By Tim Sandle     Sep 5, 2017 in Health
If the wearable technology market is to progress, developers will need to understand the science of human skin better, a new report suggests. Future technologies are set to cover conditions like heart conditions, diabetes, and pain relief.
Wearables are set to make a greater contribution to digital health according to Dr. Diana Eitzman. Dr. Eitzman is the director of agile commercialization for 3M’s Critical & Chronic Care Solutions Division. She told QMed in a recent interview: “Wearables can help patients stay out of the hospital.” For this reason, combined with an improving reception from the medical sector, investment in wearables is set to expand in 2018 and offer new opportunities for start-ups, as well as major players like 3M.
Dr. Eitzman has recently presented a report to at MD&M East 2017 (the largest ‘medtech’ event on the east coast of the U.S.).
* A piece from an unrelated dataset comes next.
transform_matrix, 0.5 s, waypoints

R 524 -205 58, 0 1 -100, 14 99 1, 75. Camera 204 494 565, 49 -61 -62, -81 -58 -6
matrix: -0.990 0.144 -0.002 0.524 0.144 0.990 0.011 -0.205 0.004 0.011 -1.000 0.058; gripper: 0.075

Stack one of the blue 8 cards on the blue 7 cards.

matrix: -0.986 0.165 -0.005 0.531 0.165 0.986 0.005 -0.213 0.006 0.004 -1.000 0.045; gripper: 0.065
The report and accompanying presentation was titled: “Science of Skin: Challenges of Long Wear Adhesives.” In the presentation, Dr. Eitzman discussed the critical considerations when developing wearables to be worn on skin, as well as the requirements for developing an appropriate proper adhesive.
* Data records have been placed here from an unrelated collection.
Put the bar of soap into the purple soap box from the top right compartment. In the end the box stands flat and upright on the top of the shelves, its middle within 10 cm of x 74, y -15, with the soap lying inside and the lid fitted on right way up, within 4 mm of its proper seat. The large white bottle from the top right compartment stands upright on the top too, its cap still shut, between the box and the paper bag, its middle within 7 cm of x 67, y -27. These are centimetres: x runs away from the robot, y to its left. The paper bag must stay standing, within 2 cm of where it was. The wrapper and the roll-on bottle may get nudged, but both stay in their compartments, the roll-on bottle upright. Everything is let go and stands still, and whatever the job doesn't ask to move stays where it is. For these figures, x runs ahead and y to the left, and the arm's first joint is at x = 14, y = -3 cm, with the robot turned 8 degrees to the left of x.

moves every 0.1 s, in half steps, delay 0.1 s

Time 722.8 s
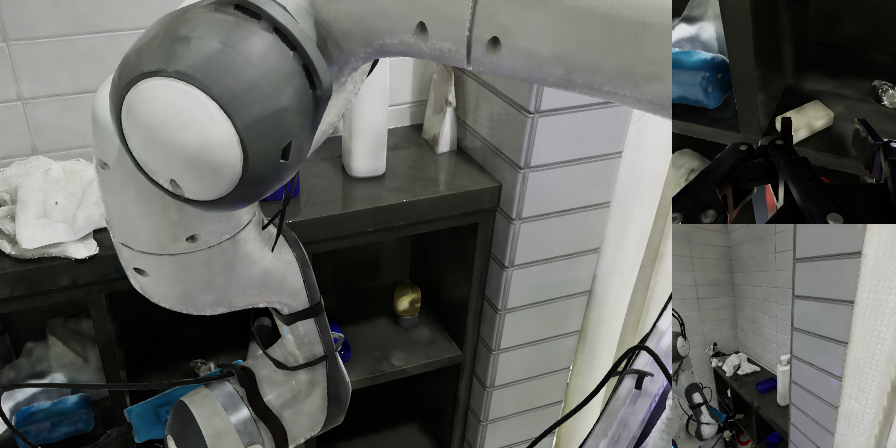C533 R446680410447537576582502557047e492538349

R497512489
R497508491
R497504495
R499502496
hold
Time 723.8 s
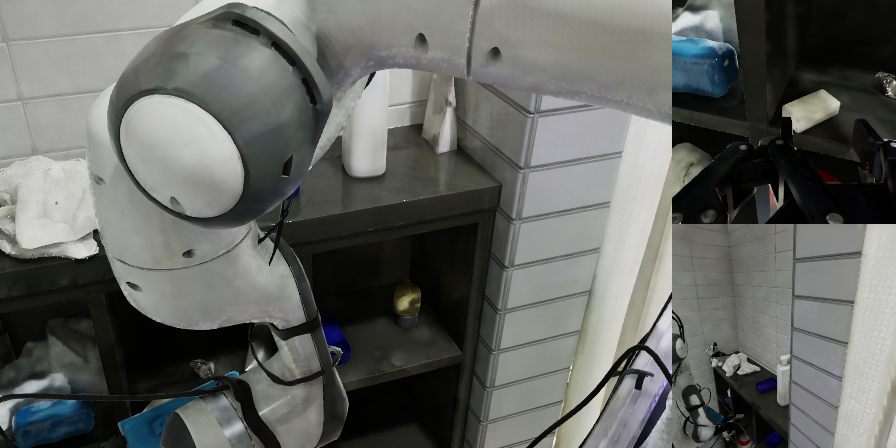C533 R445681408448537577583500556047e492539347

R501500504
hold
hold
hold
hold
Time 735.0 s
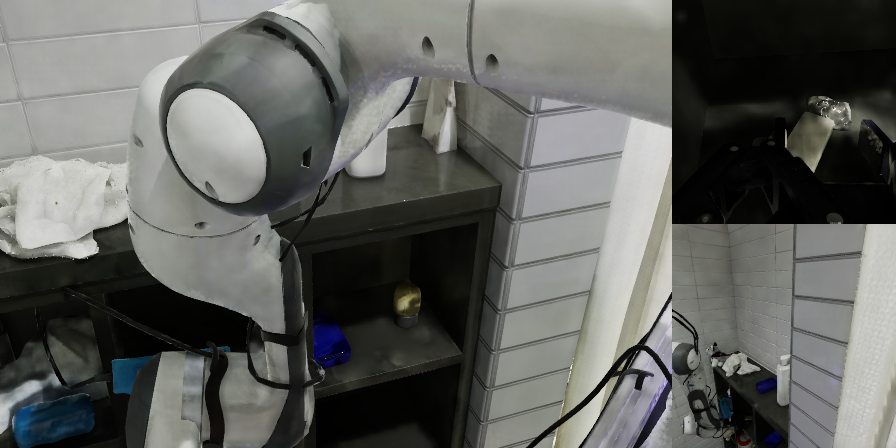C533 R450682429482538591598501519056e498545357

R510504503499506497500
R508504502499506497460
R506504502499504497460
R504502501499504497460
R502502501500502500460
For next-generation health wearables to be effective, Dr. Eitzman said that developers need to understand the complexity of human skin better. Here she states: “Skin is multilayer, and the stratum corneum layer of the epidermis sheds cells and replaces itself in 14 days.” She also notes, furthering the complexities of device development: “the epidermis layer thins as you age and loses hyaluronic acid—it is an at-risk surface.”
One way that wearables might work better is by taking layers of skin off, to lower the surface tension. The quality of many wearables is also affected by how it binds to the skin. Here the types of adhesives can make a significant difference. According to a 3M study (published as a white paper “Evaluation of Wear Time for Various Tapes on Human Volunteers: 21-day Study”), the user population is significant for determining the suitability of the adhesive. Adhesives may need to differ depending upon whether the skin is fragile skin or if the device needs to be fitted in a moist area.
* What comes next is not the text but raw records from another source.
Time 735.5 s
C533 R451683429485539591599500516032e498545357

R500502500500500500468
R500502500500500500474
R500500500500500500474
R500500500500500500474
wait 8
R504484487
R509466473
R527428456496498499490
As an example of developments with wearable technology, University of Tokyo scientists have created a hypoallergenic electronic sensor that can be worn on the skin continuously for a week without discomfort. The device has been fashioned to be very light and thin so that users forget they are wearing it. The device acts as an elastic electrode fashioned from breathable nanoscale meshes. The technology has been reported to Nature Communications in the research paper “Inflammation-free, gas-permeable, lightweight, stretchable on-skin electronics with nanomeshes.”